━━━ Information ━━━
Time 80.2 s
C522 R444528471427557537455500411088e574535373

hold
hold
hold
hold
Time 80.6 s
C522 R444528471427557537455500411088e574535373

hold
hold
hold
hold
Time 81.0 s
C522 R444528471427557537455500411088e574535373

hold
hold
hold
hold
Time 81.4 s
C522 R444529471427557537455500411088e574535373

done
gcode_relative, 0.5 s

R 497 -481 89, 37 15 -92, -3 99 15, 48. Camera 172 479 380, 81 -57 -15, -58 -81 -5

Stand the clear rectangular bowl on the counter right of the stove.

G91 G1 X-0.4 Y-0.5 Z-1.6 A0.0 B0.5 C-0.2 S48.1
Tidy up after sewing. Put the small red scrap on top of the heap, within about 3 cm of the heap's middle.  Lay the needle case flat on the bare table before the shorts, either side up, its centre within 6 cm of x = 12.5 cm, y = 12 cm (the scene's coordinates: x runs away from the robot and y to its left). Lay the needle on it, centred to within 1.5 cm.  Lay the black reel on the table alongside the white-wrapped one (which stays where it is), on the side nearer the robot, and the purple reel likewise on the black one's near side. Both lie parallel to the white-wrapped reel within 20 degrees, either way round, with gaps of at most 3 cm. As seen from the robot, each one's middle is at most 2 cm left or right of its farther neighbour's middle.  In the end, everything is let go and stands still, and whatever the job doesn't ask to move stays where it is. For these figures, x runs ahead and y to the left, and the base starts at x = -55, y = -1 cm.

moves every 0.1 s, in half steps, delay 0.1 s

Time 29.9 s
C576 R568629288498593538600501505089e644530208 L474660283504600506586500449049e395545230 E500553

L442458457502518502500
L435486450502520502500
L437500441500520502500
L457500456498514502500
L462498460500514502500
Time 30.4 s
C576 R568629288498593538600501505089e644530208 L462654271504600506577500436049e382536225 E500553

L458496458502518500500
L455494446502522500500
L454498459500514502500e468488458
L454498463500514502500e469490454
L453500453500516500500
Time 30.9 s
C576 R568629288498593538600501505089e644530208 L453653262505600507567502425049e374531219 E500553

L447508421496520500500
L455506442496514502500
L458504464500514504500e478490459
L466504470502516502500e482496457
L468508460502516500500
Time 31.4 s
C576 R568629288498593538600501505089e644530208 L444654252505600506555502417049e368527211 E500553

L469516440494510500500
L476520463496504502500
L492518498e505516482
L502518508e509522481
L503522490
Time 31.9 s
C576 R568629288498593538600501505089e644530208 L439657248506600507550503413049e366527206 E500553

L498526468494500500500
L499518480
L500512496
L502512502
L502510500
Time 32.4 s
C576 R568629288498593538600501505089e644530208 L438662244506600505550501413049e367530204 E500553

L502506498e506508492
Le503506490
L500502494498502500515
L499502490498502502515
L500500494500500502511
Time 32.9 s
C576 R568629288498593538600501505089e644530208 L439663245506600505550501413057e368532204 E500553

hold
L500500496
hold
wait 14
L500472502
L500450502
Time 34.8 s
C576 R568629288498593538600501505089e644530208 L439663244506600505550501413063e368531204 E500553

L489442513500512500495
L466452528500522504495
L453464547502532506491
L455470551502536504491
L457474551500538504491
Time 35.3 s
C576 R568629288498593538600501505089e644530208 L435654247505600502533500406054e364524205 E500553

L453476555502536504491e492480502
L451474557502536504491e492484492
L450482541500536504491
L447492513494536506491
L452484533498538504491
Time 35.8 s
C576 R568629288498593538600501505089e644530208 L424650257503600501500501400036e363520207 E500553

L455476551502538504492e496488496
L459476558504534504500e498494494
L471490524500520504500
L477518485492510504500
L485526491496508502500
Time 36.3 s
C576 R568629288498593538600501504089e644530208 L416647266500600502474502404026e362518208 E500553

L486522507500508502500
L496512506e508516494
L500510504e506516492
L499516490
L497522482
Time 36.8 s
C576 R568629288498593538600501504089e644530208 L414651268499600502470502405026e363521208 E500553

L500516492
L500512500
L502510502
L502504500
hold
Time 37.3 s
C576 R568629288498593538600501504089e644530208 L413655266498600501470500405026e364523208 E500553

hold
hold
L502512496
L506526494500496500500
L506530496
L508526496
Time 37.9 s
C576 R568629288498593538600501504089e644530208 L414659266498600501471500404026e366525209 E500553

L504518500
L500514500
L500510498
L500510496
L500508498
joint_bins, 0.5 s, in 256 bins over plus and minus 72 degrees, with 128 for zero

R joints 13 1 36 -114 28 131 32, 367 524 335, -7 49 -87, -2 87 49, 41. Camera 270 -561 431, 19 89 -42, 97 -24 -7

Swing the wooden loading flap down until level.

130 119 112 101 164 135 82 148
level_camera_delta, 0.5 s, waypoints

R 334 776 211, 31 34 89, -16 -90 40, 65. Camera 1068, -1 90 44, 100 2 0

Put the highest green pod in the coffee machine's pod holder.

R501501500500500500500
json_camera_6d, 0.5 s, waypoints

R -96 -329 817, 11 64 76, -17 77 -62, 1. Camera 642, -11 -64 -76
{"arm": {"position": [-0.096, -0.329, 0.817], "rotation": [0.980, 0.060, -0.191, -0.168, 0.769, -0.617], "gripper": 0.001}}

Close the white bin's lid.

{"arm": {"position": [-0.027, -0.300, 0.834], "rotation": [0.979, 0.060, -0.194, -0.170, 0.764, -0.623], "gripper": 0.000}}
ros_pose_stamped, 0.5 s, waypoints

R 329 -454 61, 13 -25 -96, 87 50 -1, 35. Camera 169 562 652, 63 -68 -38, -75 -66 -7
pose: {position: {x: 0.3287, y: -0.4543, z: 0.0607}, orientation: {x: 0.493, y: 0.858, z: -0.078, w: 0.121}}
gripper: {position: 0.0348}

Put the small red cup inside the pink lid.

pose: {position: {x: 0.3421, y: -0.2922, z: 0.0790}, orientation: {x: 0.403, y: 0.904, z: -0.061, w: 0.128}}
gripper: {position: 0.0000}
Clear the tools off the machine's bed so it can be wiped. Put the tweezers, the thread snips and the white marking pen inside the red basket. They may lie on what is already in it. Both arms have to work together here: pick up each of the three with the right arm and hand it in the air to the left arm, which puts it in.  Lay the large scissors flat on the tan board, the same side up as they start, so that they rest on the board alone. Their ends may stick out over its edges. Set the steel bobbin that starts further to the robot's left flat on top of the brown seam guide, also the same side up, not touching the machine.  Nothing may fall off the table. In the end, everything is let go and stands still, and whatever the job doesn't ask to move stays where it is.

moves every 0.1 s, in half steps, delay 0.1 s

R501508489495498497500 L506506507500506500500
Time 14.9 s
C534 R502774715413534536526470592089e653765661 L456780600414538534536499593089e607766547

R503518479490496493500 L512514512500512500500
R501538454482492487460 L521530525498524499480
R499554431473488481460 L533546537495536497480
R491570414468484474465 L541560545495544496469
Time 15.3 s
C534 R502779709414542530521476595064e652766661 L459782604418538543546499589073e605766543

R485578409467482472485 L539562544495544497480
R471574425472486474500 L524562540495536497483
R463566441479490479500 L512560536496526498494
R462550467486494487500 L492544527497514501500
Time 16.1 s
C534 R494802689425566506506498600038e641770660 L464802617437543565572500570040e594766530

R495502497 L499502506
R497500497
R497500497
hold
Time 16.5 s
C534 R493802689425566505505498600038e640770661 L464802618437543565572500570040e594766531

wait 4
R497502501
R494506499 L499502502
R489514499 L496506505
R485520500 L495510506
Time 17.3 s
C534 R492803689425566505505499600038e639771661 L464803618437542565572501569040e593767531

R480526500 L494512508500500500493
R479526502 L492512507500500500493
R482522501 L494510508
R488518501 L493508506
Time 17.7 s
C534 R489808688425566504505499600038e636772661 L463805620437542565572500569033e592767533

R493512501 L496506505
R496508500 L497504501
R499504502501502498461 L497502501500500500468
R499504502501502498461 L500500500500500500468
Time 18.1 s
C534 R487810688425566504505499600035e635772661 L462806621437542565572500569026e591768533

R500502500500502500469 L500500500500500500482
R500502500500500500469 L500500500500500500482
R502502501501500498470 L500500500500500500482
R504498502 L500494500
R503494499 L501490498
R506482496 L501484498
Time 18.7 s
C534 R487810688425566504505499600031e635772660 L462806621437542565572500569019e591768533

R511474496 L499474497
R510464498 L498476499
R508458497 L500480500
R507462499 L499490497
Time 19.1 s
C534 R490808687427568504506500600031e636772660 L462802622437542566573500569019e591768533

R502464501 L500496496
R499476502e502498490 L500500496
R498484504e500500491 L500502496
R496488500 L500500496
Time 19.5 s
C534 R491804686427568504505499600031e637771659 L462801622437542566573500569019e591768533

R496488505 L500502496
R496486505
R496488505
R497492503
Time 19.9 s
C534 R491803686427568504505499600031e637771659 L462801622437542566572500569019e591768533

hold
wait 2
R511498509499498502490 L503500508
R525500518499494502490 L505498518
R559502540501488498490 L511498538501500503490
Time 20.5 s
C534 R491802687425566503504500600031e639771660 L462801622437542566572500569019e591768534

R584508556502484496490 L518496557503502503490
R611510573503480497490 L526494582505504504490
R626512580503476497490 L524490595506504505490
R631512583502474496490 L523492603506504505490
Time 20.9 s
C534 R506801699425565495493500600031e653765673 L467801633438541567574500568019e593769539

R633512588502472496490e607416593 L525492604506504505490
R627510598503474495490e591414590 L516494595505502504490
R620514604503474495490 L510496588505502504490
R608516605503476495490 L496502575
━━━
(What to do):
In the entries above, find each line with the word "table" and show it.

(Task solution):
Tidy up after sewing. Put the small red scrap on top of the heap, within about 3 cm of the heap's middle.  Lay the needle case flat on the bare table before the shorts, either side up, its centre within 6 cm of x = 12.5 cm, y = 12 cm (the scene's coordinates: x runs away from the robot and y to its left). Lay the needle on it, centred to within 1.5 cm.  Lay the black reel on the table alongside the white-wrapped one (which stays where it is), on the side nearer the robot, and the purple reel likewise on the black one's near side. Both lie parallel to the white-wrapped reel within 20 degrees, either way round, with gaps of at most 3 cm. As seen from the robot, each one's middle is at most 2 cm left or right of its farther neighbour's middle.  In the end, everything is let go and stands still, and whatever the job doesn't ask to move stays where it is. For these figures, x runs ahead and y to the left, and the base starts at x = -55, y = -1 cm.
Clear the tools off the machine's bed so it can be wiped. Put the tweezers, the thread snips and the white marking pen inside the red basket. They may lie on what is already in it. Both arms have to work together here: pick up each of the three with the right arm and hand it in the air to the left arm, which puts it in.  Lay the large scissors flat on the tan board, the same side up as they start, so that they rest on the board alone. Their ends may stick out over its edges. Set the steel bobbin that starts further to the robot's left flat on top of the brown seam guide, also the same side up, not touching the machine.  Nothing may fall off the table. In the end, everything is let go and stands still, and whatever the job doesn't ask to move stays where it is.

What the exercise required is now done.